12 RCM n.º 190-A/2017, de 23 de novembro 13 Decreto-Lei n.º 102-D/2020, de 10 de dezembro O investimento engloba iniciativas como a dinamização das atividades de I&D para o aproveitamento de matérias-primas de base florestal, bem como a dinamização do setor agroindustrial para valorização de resíduos como de fonte matérias-primas. Prevê, adicionalmente, a implementação de vários pilotos industriais e agroindustriais, para comprovar o bom desempenho ambiental das novas tecnologias mais sustentáveis. Recentemente foi publicado o novo Regime Geral de Gestão de Resíduos13, que incorpora um capítulo dedicado à desclassificação de resíduos, com o objetivo de eliminar barreiras na utilização de resíduos enquanto matéria-prima e simplificar a sua reincorporação no processo produtivo, promovendo assim a utilização de matéria-prima secundária. Apesar da importância das iniciativas estratégicas e legislativas que decorrem entende-se que também a indústria deverá ter um papel ativo no que respeita à inversão da tendência de utilização de matérias-primas numa perspetiva linear sendo necessário: • Aposta na conceção de produtos mais duradouros beneficiando a reparação e rejeitando a promoção da obsolescência com o intuito de promover uma redução da utilização de recursos; • Promoção de boas práticas no que concerne a simbioses industriais assim como partilha de conhecimento promovendo que resíduos de uma empresa possam ser utilizados como matéria-prima de outra, substituindo matérias-primas primárias por matérias-primas secundárias.
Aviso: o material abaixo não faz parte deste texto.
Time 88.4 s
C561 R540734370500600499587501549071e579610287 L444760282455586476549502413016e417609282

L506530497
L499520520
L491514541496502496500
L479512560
Num enquadramento comunitário e nacional que se foca cada vez mais nesta temática importa que a indústria procure reinventar-se através do desenvolvimento de novos modelos de negócio assentes em tecnologias e cadeias de valor mais sustentáveis, dissociando o seu crescimento da exploração de recursos, transformando os desafios em oportunidades.